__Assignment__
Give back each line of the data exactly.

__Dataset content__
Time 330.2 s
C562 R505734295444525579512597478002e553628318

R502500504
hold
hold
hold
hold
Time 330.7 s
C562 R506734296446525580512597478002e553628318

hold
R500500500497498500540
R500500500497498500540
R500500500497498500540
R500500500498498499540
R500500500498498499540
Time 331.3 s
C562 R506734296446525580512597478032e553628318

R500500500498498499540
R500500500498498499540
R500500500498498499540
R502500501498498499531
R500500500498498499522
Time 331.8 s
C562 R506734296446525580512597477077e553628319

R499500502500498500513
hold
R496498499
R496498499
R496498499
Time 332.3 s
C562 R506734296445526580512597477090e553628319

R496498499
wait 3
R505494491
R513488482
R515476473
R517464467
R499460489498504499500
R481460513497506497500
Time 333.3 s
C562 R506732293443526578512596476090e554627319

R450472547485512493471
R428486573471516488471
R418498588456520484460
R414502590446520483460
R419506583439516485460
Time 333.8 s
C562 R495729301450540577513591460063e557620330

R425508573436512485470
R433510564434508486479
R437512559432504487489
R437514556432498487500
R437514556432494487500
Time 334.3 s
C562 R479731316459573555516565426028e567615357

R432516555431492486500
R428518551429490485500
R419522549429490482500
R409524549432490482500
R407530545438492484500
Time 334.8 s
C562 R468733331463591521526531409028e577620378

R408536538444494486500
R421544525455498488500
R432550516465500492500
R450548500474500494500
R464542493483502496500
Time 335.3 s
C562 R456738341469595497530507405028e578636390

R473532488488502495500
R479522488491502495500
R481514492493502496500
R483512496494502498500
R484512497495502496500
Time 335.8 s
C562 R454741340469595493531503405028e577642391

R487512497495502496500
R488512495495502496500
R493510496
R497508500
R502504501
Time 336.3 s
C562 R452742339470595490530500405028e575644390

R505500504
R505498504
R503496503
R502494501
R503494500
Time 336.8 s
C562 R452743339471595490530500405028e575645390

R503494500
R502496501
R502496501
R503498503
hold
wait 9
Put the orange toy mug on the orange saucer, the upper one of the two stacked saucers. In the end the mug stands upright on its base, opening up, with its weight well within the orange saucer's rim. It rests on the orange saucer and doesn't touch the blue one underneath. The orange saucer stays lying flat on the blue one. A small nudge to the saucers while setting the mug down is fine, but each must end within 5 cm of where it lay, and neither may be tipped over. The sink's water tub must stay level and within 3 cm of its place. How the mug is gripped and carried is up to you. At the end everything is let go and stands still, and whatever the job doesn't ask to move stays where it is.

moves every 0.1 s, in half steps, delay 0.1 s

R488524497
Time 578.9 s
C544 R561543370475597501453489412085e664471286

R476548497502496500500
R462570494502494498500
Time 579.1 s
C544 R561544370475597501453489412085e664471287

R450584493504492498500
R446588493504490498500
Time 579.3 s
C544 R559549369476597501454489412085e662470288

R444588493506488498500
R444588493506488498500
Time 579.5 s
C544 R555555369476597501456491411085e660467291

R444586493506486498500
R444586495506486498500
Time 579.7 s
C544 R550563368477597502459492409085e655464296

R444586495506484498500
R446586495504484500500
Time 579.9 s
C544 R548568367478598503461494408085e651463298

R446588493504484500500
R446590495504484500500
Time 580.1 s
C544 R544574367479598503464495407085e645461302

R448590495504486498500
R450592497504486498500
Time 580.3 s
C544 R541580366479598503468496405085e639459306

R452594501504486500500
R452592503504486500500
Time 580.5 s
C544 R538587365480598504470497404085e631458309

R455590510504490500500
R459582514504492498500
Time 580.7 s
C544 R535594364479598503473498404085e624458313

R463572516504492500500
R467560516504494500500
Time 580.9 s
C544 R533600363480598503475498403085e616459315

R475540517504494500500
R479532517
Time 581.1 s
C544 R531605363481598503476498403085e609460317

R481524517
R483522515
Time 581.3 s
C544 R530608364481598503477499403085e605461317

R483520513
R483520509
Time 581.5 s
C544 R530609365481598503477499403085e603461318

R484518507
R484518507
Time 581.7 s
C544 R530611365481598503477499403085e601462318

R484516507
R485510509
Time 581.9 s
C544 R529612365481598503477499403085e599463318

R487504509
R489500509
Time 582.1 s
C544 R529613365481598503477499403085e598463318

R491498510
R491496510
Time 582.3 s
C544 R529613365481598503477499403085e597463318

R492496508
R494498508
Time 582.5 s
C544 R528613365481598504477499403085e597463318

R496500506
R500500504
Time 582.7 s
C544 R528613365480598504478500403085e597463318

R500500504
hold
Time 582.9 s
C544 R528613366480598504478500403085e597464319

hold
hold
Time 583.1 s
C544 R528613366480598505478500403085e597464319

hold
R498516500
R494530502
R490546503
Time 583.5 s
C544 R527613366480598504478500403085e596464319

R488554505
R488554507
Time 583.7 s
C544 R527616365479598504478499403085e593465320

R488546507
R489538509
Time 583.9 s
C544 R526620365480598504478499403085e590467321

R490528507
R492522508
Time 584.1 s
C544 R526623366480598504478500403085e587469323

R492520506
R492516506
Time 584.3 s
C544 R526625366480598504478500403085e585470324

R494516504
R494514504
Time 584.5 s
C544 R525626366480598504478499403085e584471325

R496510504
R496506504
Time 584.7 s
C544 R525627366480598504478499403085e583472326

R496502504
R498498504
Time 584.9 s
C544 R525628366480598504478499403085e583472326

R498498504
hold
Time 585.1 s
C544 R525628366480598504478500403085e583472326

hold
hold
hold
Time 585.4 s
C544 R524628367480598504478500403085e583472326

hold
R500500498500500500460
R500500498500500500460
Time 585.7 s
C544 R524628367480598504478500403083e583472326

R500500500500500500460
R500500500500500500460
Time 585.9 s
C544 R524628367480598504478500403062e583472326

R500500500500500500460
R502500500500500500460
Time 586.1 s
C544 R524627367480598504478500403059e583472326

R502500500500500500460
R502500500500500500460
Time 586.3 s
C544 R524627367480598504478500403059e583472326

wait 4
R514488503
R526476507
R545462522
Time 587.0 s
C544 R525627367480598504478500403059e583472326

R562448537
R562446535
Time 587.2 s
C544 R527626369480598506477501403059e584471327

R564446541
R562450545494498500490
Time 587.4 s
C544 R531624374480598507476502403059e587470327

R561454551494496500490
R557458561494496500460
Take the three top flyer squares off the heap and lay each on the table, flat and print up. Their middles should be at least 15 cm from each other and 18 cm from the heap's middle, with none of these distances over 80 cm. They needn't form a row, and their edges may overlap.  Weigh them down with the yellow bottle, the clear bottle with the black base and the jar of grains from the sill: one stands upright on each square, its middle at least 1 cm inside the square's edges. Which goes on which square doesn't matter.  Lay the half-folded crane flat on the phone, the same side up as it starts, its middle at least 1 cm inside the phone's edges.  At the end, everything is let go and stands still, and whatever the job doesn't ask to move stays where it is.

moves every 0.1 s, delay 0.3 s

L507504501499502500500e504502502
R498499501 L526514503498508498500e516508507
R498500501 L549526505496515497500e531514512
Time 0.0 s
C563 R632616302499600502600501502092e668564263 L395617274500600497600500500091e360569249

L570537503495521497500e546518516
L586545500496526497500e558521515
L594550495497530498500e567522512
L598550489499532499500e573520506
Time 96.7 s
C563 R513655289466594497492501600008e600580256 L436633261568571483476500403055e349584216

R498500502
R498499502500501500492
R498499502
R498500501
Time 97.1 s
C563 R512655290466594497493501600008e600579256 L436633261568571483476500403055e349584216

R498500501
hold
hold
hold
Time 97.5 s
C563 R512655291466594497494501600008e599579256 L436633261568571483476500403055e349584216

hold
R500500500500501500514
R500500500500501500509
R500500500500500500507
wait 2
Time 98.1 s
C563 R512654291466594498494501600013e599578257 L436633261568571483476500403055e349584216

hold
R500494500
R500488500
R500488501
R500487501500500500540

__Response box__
Time 330.2 s
C562 R505734295444525579512597478002e553628318

R502500504
hold
hold
hold
hold
Time 330.7 s
C562 R506734296446525580512597478002e553628318

hold
R500500500497498500540
R500500500497498500540
R500500500497498500540
R500500500498498499540
R500500500498498499540
Time 331.3 s
C562 R506734296446525580512597478032e553628318

R500500500498498499540
R500500500498498499540
R500500500498498499540
R502500501498498499531
R500500500498498499522
Time 331.8 s
C562 R506734296446525580512597477077e553628319

R499500502500498500513
hold
R496498499
R496498499
R496498499
Time 332.3 s
C562 R506734296445526580512597477090e553628319

R496498499
wait 3
R505494491
R513488482
R515476473
R517464467
R499460489498504499500
R481460513497506497500
Time 333.3 s
C562 R506732293443526578512596476090e554627319

R450472547485512493471
R428486573471516488471
R418498588456520484460
R414502590446520483460
R419506583439516485460
Time 333.8 s
C562 R495729301450540577513591460063e557620330

R425508573436512485470
R433510564434508486479
R437512559432504487489
R437514556432498487500
R437514556432494487500
Time 334.3 s
C562 R479731316459573555516565426028e567615357

R432516555431492486500
R428518551429490485500
R419522549429490482500
R409524549432490482500
R407530545438492484500
Time 334.8 s
C562 R468733331463591521526531409028e577620378

R408536538444494486500
R421544525455498488500
R432550516465500492500
R450548500474500494500
R464542493483502496500
Time 335.3 s
C562 R456738341469595497530507405028e578636390

R473532488488502495500
R479522488491502495500
R481514492493502496500
R483512496494502498500
R484512497495502496500
Time 335.8 s
C562 R454741340469595493531503405028e577642391

R487512497495502496500
R488512495495502496500
R493510496
R497508500
R502504501
Time 336.3 s
C562 R452742339470595490530500405028e575644390

R505500504
R505498504
R503496503
R502494501
R503494500
Time 336.8 s
C562 R452743339471595490530500405028e575645390

R503494500
R502496501
R502496501
R503498503
hold
wait 9
Put the orange toy mug on the orange saucer, the upper one of the two stacked saucers. In the end the mug stands upright on its base, opening up, with its weight well within the orange saucer's rim. It rests on the orange saucer and doesn't touch the blue one underneath. The orange saucer stays lying flat on the blue one. A small nudge to the saucers while setting the mug down is fine, but each must end within 5 cm of where it lay, and neither may be tipped over. The sink's water tub must stay level and within 3 cm of its place. How the mug is gripped and carried is up to you. At the end everything is let go and stands still, and whatever the job doesn't ask to move stays where it is.

moves every 0.1 s, in half steps, delay 0.1 s

R488524497
Time 578.9 s
C544 R561543370475597501453489412085e664471286

R476548497502496500500
R462570494502494498500
Time 579.1 s
C544 R561544370475597501453489412085e664471287

R450584493504492498500
R446588493504490498500
Time 579.3 s
C544 R559549369476597501454489412085e662470288

R444588493506488498500
R444588493506488498500
Time 579.5 s
C544 R555555369476597501456491411085e660467291

R444586493506486498500
R444586495506486498500
Time 579.7 s
C544 R550563368477597502459492409085e655464296

R444586495506484498500
R446586495504484500500
Time 579.9 s
C544 R548568367478598503461494408085e651463298

R446588493504484500500
R446590495504484500500
Time 580.1 s
C544 R544574367479598503464495407085e645461302

R448590495504486498500
R450592497504486498500
Time 580.3 s
C544 R541580366479598503468496405085e639459306

R452594501504486500500
R452592503504486500500
Time 580.5 s
C544 R538587365480598504470497404085e631458309

R455590510504490500500
R459582514504492498500
Time 580.7 s
C544 R535594364479598503473498404085e624458313

R463572516504492500500
R467560516504494500500
Time 580.9 s
C544 R533600363480598503475498403085e616459315

R475540517504494500500
R479532517
Time 581.1 s
C544 R531605363481598503476498403085e609460317

R481524517
R483522515
Time 581.3 s
C544 R530608364481598503477499403085e605461317

R483520513
R483520509
Time 581.5 s
C544 R530609365481598503477499403085e603461318

R484518507
R484518507
Time 581.7 s
C544 R530611365481598503477499403085e601462318

R484516507
R485510509
Time 581.9 s
C544 R529612365481598503477499403085e599463318

R487504509
R489500509
Time 582.1 s
C544 R529613365481598503477499403085e598463318

R491498510
R491496510
Time 582.3 s
C544 R529613365481598503477499403085e597463318

R492496508
R494498508
Time 582.5 s
C544 R528613365481598504477499403085e597463318

R496500506
R500500504
Time 582.7 s
C544 R528613365480598504478500403085e597463318

R500500504
hold
Time 582.9 s
C544 R528613366480598504478500403085e597464319

hold
hold
Time 583.1 s
C544 R528613366480598505478500403085e597464319

hold
R498516500
R494530502
R490546503
Time 583.5 s
C544 R527613366480598504478500403085e596464319

R488554505
R488554507
Time 583.7 s
C544 R527616365479598504478499403085e593465320

R488546507
R489538509
Time 583.9 s
C544 R526620365480598504478499403085e590467321

R490528507
R492522508
Time 584.1 s
C544 R526623366480598504478500403085e587469323

R492520506
R492516506
Time 584.3 s
C544 R526625366480598504478500403085e585470324

R494516504
R494514504
Time 584.5 s
C544 R525626366480598504478499403085e584471325

R496510504
R496506504
Time 584.7 s
C544 R525627366480598504478499403085e583472326

R496502504
R498498504
Time 584.9 s
C544 R525628366480598504478499403085e583472326

R498498504
hold
Time 585.1 s
C544 R525628366480598504478500403085e583472326

hold
hold
hold
Time 585.4 s
C544 R524628367480598504478500403085e583472326

hold
R500500498500500500460
R500500498500500500460
Time 585.7 s
C544 R524628367480598504478500403083e583472326

R500500500500500500460
R500500500500500500460
Time 585.9 s
C544 R524628367480598504478500403062e583472326

R500500500500500500460
R502500500500500500460
Time 586.1 s
C544 R524627367480598504478500403059e583472326

R502500500500500500460
R502500500500500500460
Time 586.3 s
C544 R524627367480598504478500403059e583472326

wait 4
R514488503
R526476507
R545462522
Time 587.0 s
C544 R525627367480598504478500403059e583472326

R562448537
R562446535
Time 587.2 s
C544 R527626369480598506477501403059e584471327

R564446541
R562450545494498500490
Time 587.4 s
C544 R531624374480598507476502403059e587470327

R561454551494496500490
R557458561494496500460
Take the three top flyer squares off the heap and lay each on the table, flat and print up. Their middles should be at least 15 cm from each other and 18 cm from the heap's middle, with none of these distances over 80 cm. They needn't form a row, and their edges may overlap.  Weigh them down with the yellow bottle, the clear bottle with the black base and the jar of grains from the sill: one stands upright on each square, its middle at least 1 cm inside the square's edges. Which goes on which square doesn't matter.  Lay the half-folded crane flat on the phone, the same side up as it starts, its middle at least 1 cm inside the phone's edges.  At the end, everything is let go and stands still, and whatever the job doesn't ask to move stays where it is.

moves every 0.1 s, delay 0.3 s

L507504501499502500500e504502502
R498499501 L526514503498508498500e516508507
R498500501 L549526505496515497500e531514512
Time 0.0 s
C563 R632616302499600502600501502092e668564263 L395617274500600497600500500091e360569249

L570537503495521497500e546518516
L586545500496526497500e558521515
L594550495497530498500e567522512
L598550489499532499500e573520506
Time 96.7 s
C563 R513655289466594497492501600008e600580256 L436633261568571483476500403055e349584216

R498500502
R498499502500501500492
R498499502
R498500501
Time 97.1 s
C563 R512655290466594497493501600008e600579256 L436633261568571483476500403055e349584216

R498500501
hold
hold
hold
Time 97.5 s
C563 R512655291466594497494501600008e599579256 L436633261568571483476500403055e349584216

hold
R500500500500501500514
R500500500500501500509
R500500500500500500507
wait 2
Time 98.1 s
C563 R512654291466594498494501600013e599578257 L436633261568571483476500403055e349584216

hold
R500494500
R500488500
R500488501
R500487501500500500540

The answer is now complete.